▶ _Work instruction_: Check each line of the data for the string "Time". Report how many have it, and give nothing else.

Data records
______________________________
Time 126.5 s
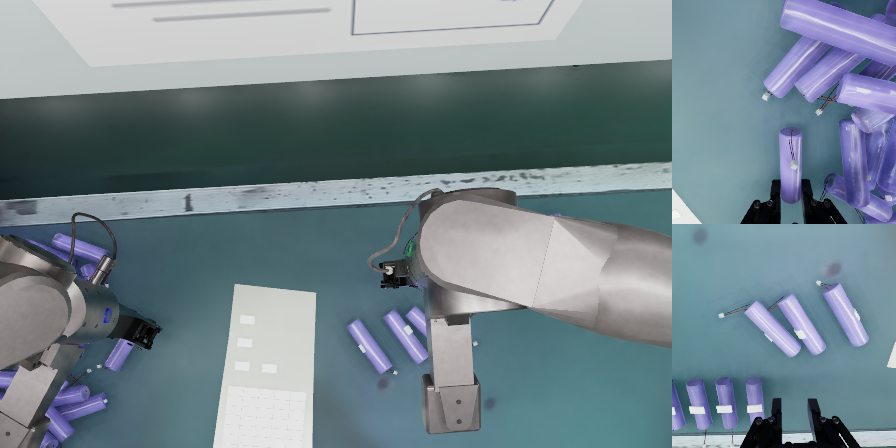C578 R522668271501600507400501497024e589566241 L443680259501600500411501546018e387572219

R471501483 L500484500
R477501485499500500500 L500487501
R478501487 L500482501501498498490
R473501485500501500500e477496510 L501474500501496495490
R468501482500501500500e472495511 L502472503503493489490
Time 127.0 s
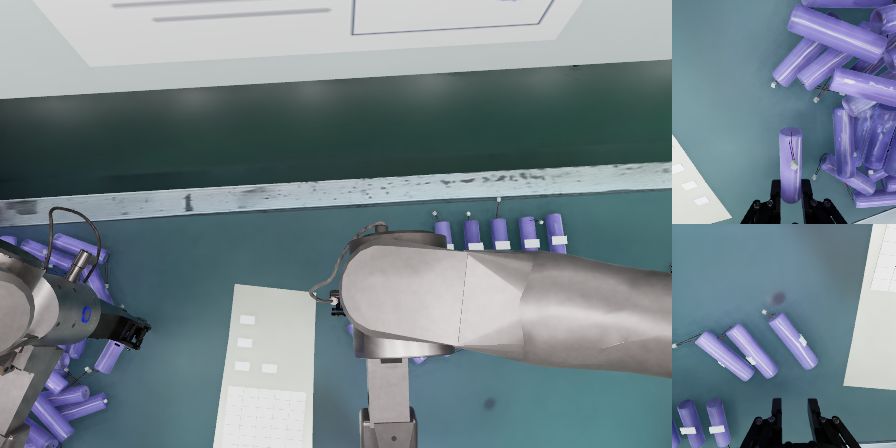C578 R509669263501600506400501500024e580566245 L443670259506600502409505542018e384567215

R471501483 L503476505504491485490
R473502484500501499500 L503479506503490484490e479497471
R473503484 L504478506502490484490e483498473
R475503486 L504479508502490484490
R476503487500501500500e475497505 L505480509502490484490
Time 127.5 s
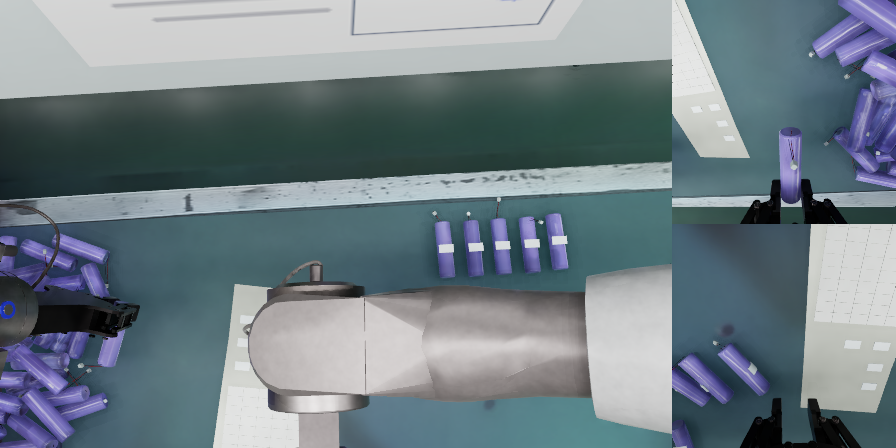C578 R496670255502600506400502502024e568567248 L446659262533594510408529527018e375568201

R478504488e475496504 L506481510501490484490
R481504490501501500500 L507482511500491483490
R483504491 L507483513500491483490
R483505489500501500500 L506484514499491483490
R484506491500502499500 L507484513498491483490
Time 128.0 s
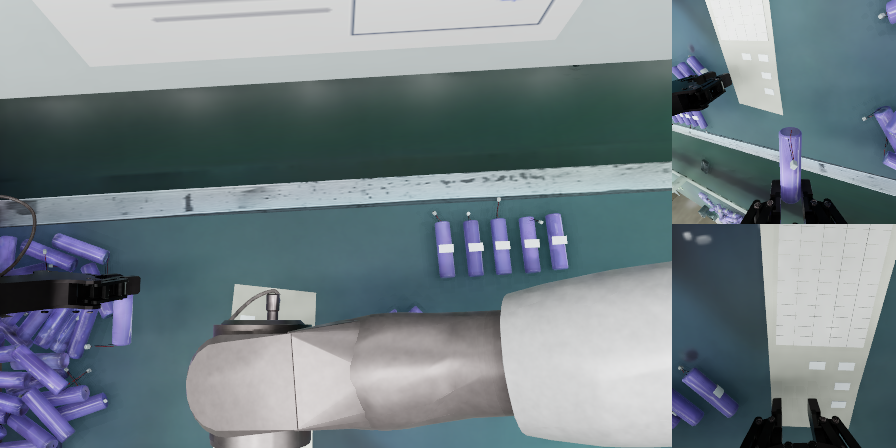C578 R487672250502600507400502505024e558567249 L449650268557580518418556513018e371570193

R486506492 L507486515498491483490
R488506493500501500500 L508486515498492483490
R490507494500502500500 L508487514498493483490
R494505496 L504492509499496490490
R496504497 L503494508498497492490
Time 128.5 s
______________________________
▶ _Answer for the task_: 5